# CSM

## Seminar

### Dominant traits in the zeros of two-variate two-terminal reliability polynomials

Seminar Room 1, Newton Institute

#### Abstract

Various polynomials appear in graph theory: chromatic polynomials, flow polynomials, all-terminal reliability polynomials. All these polynomials are special instances of the Tutte polynomial, and the location of their complex zeros has been actively studied (Biggs, Brown & Colbourn, Chang & Shrock, Royle, Sokal, Welsh, to name but a few). General results have been established for the zeros of recursively defined families of polynomials (Beraha, Kahane, and Weiss): the zeros aggregate asymptotically to sets of algebraic curves and sometimes to isolated points.

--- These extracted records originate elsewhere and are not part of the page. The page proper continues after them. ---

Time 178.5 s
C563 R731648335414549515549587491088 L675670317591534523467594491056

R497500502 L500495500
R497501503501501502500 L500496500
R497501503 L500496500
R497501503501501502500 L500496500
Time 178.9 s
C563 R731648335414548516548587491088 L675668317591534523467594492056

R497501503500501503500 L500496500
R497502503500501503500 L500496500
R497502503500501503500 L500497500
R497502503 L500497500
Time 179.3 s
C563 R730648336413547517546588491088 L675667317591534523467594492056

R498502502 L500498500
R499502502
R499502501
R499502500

In this contribution, we address the two-terminal (or end-to-end) reliability polynomial Rel2, which corresponds to the connectivity of two sites of a graph. Admittedly, this is no graph invariant. However, instead of using the variable $p$ for the (uniform) probability for correct operation of the edges of the graph, we may now consider two variables $p$ and $\rho$ for the edge and site reliabilities, respectively. For a given graph and a pair of sites, we can study the location of the complex zeros of Rel2($p$,$\rho$) as a function of $\rho$.

We present results on a few recursive families of graphs for which the two-terminal reliability polynomial may be computed exactly as a function of $p$,$\rho$ and $n$ (the size of the graph); the associated generating functions have also been derived. The asymptotic (for $n$ going to infinity) location of zeros has been investigated and exhibits:

- the usual sets of algebraic curves,

- appearing (or disappearing) sets of isolated zeros in some cases,

- an expansion of the general structure as $\rho$ goes to 0, which can be described by a power law.

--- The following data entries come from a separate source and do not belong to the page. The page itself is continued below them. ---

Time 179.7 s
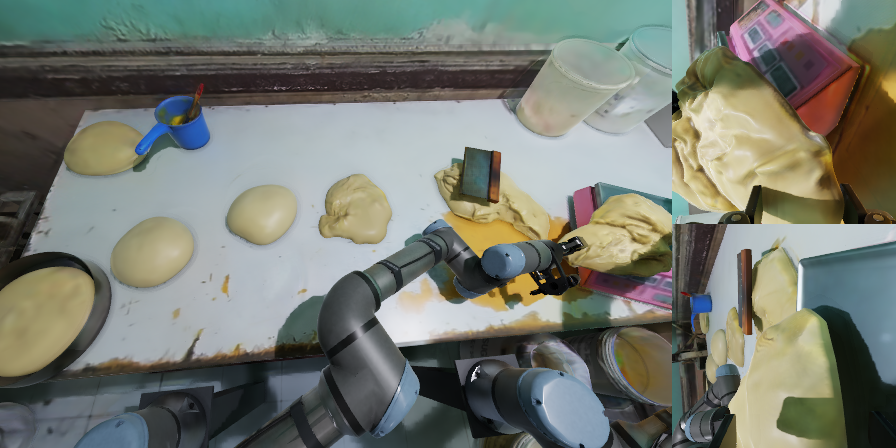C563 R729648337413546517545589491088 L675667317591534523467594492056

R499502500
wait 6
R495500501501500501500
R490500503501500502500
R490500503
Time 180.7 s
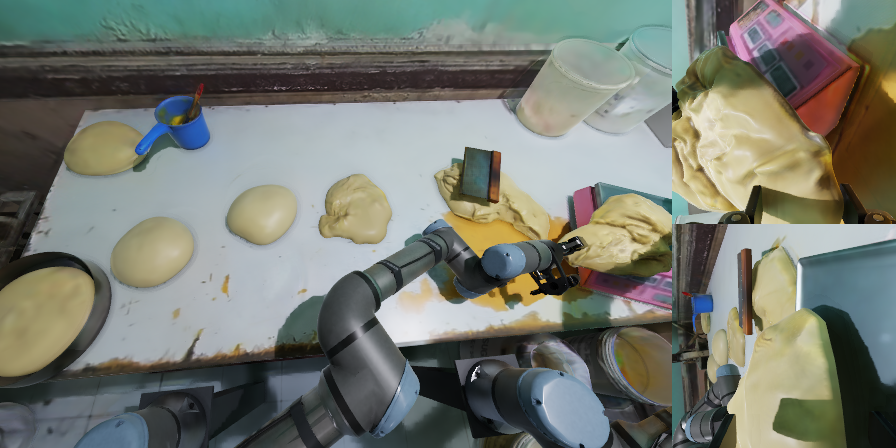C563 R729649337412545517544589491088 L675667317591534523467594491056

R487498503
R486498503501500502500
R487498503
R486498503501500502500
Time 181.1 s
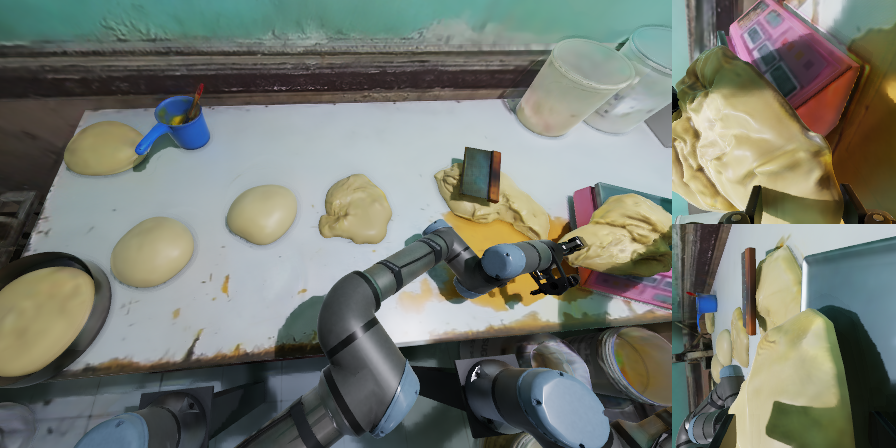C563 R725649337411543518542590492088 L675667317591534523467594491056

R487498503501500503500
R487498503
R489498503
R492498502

The set of zeros also undergoes several structural transitions at specific, critical values $\rho_c$ --- which are algebraic --- as $\rho$ decreases from 1 to 0.

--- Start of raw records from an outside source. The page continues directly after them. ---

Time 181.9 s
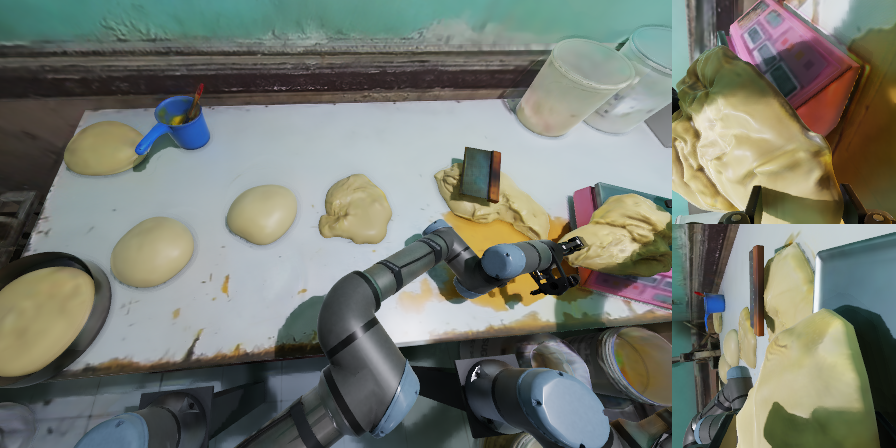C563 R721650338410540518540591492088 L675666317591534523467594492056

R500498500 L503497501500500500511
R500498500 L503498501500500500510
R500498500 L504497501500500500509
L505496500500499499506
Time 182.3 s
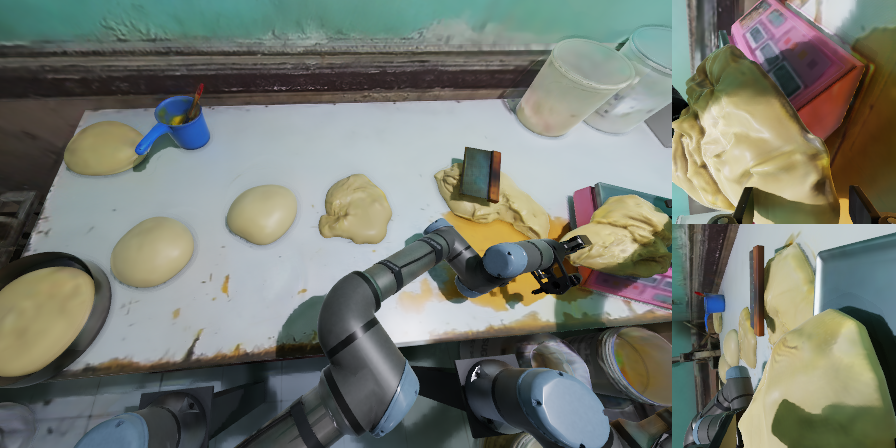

More surprisingly, by slightly changing the building blocks of the recursive graphs, we may also numerically observe:

- particular values of $\rho$ for which the sets of zeros look much smoother,

- existence (or not!) of several prevailing sets of isolated zeros with different symmetries (of orders 3 and 13, for instance),

- different ``exploding'' families of algebraic curves with different symmetries and expansion rates, too.

Asymptotic, analytical expressions for the above phenomena can actually be deduced from the generating function.